Hello, sir!

I'd like to know how to report this sentence "Did you go to school?", mother said.

Is it OK to say:

Mother asked if I had gone to school.

Or, 

Mother asked if I had been to school.

Original Post

Considering your examples, you could say both. In this case, both verbs have a close meaning.

If you want to be more specific about the action you're describing, you should follow the same verb which was used to ask you, but you don't necessarily need to use the same verb to provide an answer.

Last edited by Rodrigo_Berne

Hi, Abdul Rahman and welcome to the G.E,

Abdul Rahman posted:

Hello, sir!

I'd like to know how to report this sentence "Did you go to school?", mother said.

Is it OK to say:

Mother asked if I had gone to school.

Or, 

Mother asked if I had been to school.

The first answer with 'had gone' is the better one here because it reflects the usage of 'go' in your question. Generally speaking, in reported speech, the basic forms of 'had gone' could be: 'went, has/have gone or had gone'. The basic forms of 'had been' are: 'has/have been, were/was or had been'. 

BTW, some people would argue that 'had been' is the better answer because it refers to going and returning, but this is not the case here. Here, we backshift the verb that is found in the direct speech and -of course- 'go' is completely different from 'be'. 

 

Last edited by ahmed_btm
Abdul Rahman posted:

I really needed the editors' answer not just  the non-native members'.

Hi, Abdul,

I endorse Ahmed's answer. Sometimes non-native members' replies help, especially if provided by experienced teachers like Ahmed. Actually, I am a non-native teacher and translator myself.

Abdul Rahman posted:

Anyway, I know that we can use "went" or "had gone"

"went" would be wrong, and would only be accepted in the reported version of this question:

- Do you go to school?

Last edited by Gustavo, Contributor

Hello, sir.

I really appreciate every help from anyone. However, I resorted to this site for its "native" experts.

We resort to this site as a trustworthy one as we, second language learners, may argue about some kind of a rule.

* Concerning the use of "had gone", not "went", I learnt that the past simple tense can be changed into past perfect or it can be kept unchanged.

Thanks, all

Abdul Rahman posted:

I really appreciate every help from anyone. However, I resorted to this site for its "native" experts.

We resort to this site as a trustworthy one as we, second language learners, may argue about some kind of a rule.

Hello, Abdul Rahman. You are welcome here at the Grammar Exchange, but please be respectful of any responses you receive. Please do not object to an answer if you suspect that it has been given by a nonnative speaker of English, especially if it has come from an official contributor at this site, such as Gustavo.

This forum is moderated (by me, a native speaker of English) and answers are inspected for accuracy by native speakers.
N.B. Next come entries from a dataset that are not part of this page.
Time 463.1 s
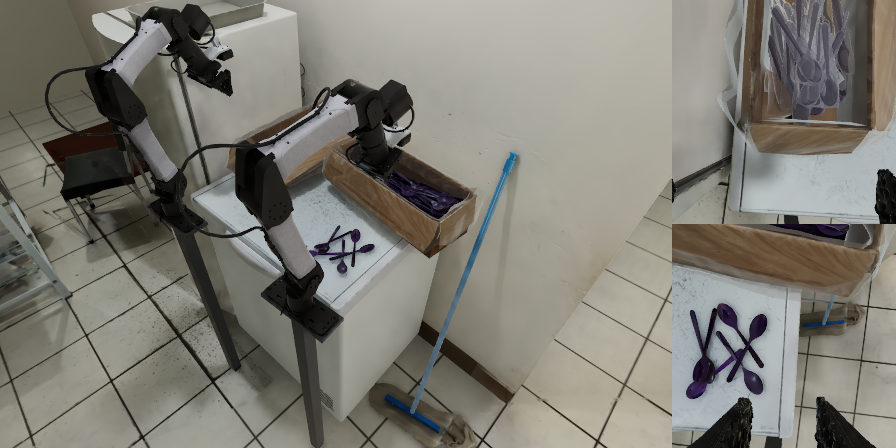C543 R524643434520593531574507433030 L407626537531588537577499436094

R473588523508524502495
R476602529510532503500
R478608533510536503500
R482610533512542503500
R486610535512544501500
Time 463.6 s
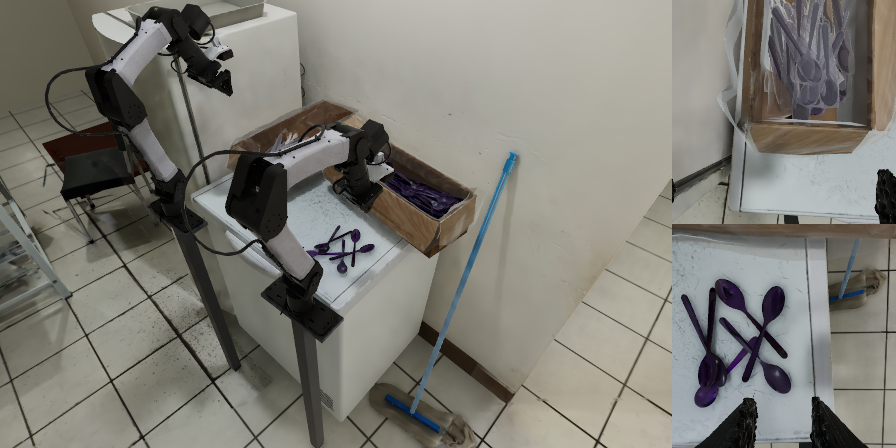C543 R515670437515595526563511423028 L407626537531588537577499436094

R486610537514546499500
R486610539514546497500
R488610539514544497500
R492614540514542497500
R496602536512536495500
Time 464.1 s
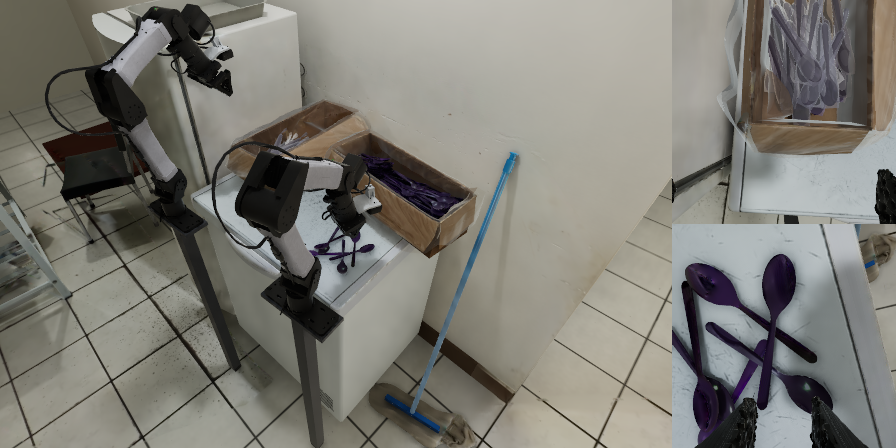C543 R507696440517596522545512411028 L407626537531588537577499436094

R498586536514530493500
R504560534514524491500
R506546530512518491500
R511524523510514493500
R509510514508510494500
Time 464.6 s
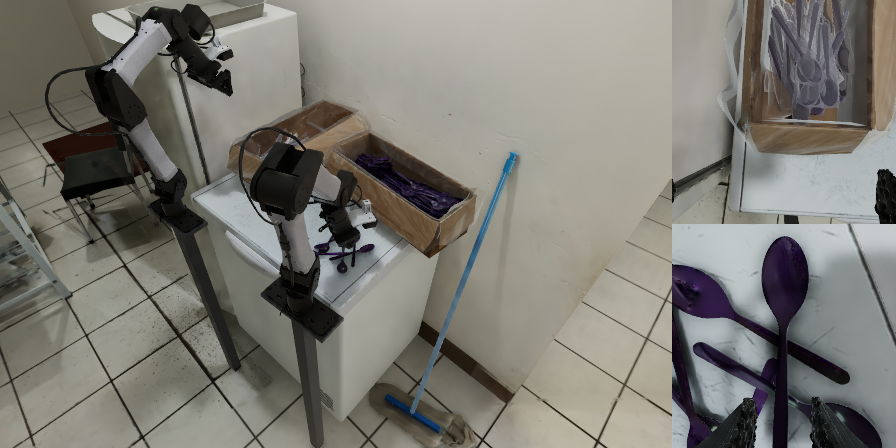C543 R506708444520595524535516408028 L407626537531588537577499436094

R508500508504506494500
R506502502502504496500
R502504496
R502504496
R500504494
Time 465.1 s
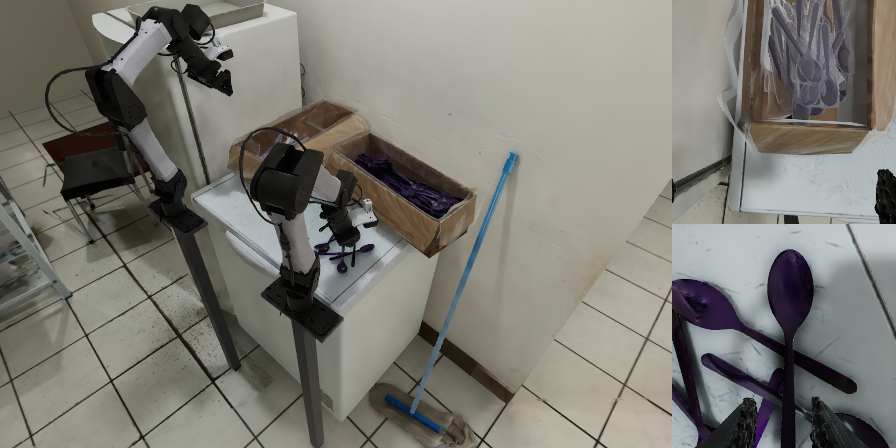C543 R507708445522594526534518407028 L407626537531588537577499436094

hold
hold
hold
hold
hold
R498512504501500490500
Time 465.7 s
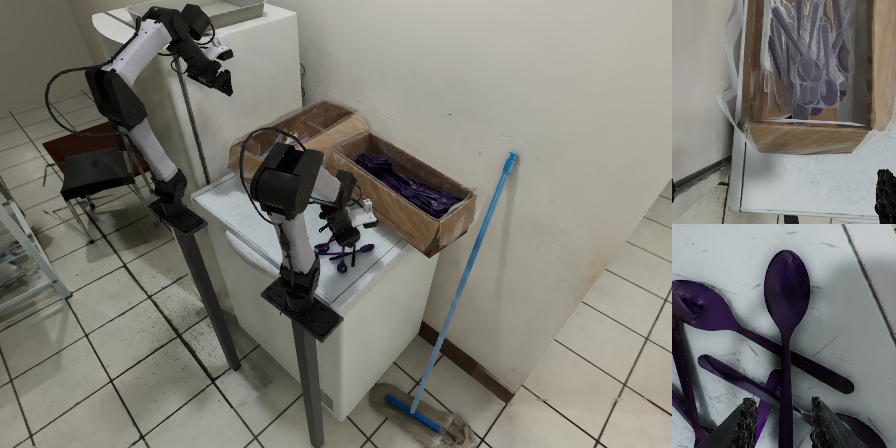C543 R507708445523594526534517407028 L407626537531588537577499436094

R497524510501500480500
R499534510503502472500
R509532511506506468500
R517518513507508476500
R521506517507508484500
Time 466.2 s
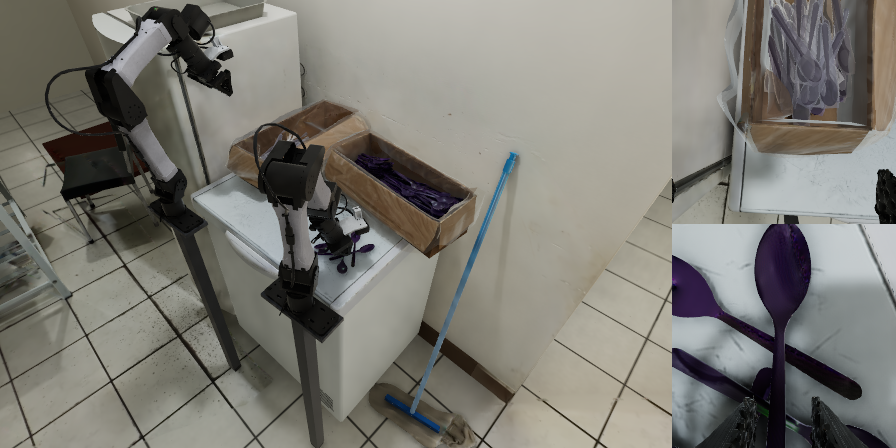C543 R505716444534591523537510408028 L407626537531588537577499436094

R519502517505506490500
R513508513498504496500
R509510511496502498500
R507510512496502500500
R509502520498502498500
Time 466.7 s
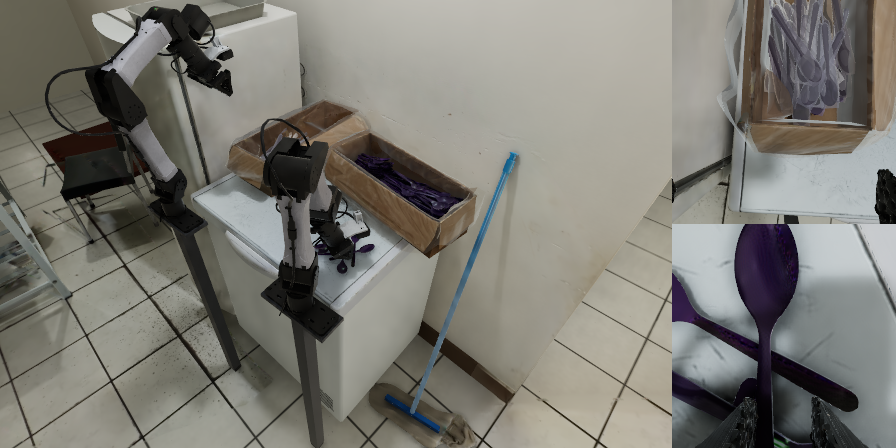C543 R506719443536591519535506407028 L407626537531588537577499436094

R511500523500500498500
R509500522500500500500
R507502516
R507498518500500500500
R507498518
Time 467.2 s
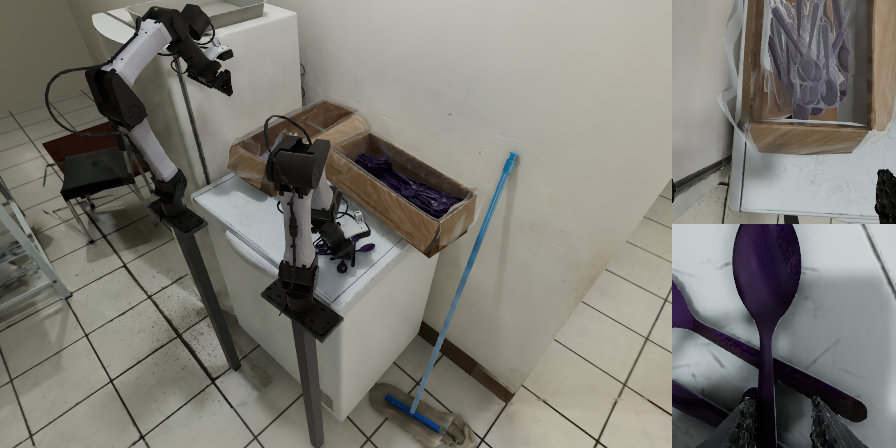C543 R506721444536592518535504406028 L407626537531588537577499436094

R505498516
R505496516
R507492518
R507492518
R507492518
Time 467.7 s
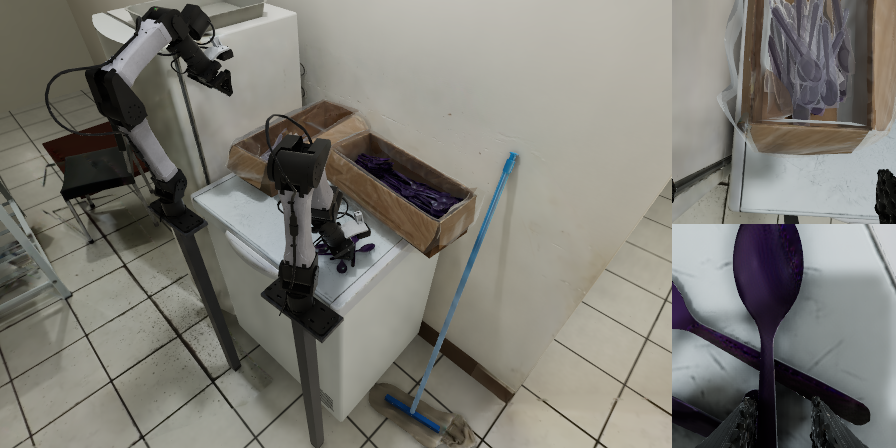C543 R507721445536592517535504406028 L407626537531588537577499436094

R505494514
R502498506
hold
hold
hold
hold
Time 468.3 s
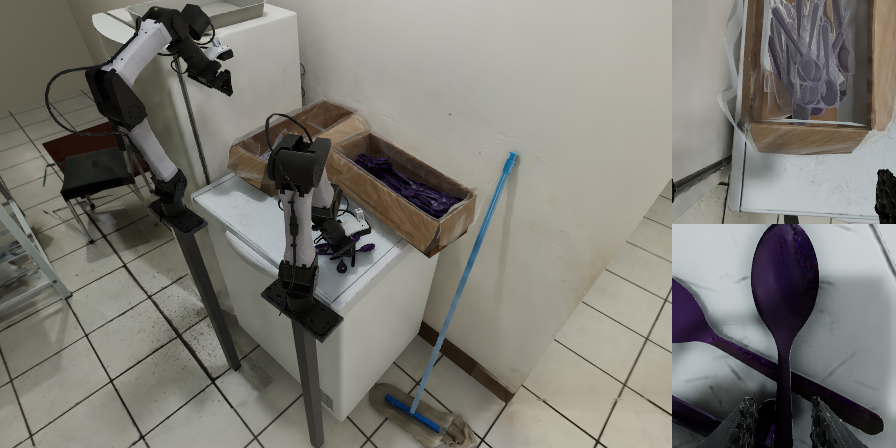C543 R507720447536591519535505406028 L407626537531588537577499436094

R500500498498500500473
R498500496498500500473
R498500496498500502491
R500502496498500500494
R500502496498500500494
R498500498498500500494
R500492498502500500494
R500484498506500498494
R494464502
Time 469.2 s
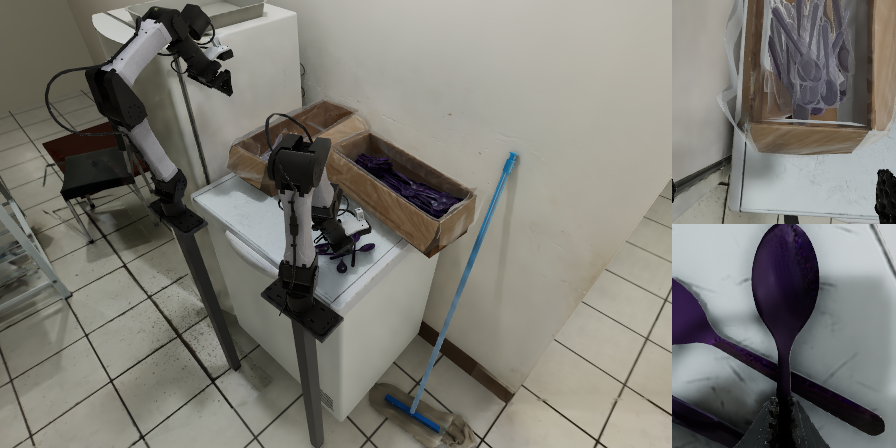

When an answer has been given that is grammatically inaccurate, or which is grammatically accurate but does not conform to native usage, then it will (almost without exception) be corrected.

Gustavo, Contributor posted:

Abdul Rahman posted:

Anyway, I know that we can use "went" or "had gone"

"went" would be wrong, and would only be accepted in the reported version of this question:

- Do you go to school?

Gustavo is right that "went" would be wrong—for the reason he has given.

Abdul Rahman posted:
* Concerning the use of "had gone", not "went", I learnt that the past simple tense can be changed into past perfect or it can be kept unchanged.

What you learned was incomplete. With stative verbs or with verb phrases that can be understood to express habits, the use of the simple past instead of the "backshifted" past-perfect form is not always a viable choice.

There would need to be a past-time adverbial in this case: "Mother asked if I went to school today/yesterday" would be OK, because it would then be clear that she was asking about a single completed event of going to school.

But "Mother asked if I went to school" will naturally be understood as equivalent to "Mother asked, 'Do you go to school?," just as "Mother asked if I was ill" would be understood as relating to "Mother asked, "Are you ill?"

Last edited by David, Moderator

Thanks a lot, sir.

I'm really sorry but I didn't mean to offend Mr. Gustavo or anyone at all. 

I was just trying to point out why I resorted to your site., maybe I was unable to convey it in a proper, right way. 

My reply, the first one, meant that I really needed your answer, not a second language learner like me or Mr. Ahmed. We, learners, have some argument concerning some rule and the only way is to come here for your final, trusted answer. 

I didn't object to Mr. Gustavo's reply at all. 

I hope I could clear it up, sir. 

Last edited by Abdul Rahman
Abdul Rahman posted:
I hope I could clear it up, sir. 

Thank you, Abdul. Just be careful when you feel tempted to think of all nonnative speakers of English as "learners." You may not realize this, but some of the greatest users of the English language have been nonnative speakers. I think in particular of novelists like Joseph Conrad and Vladimir Nabokov, writers from whom most native speakers could have taken lessons.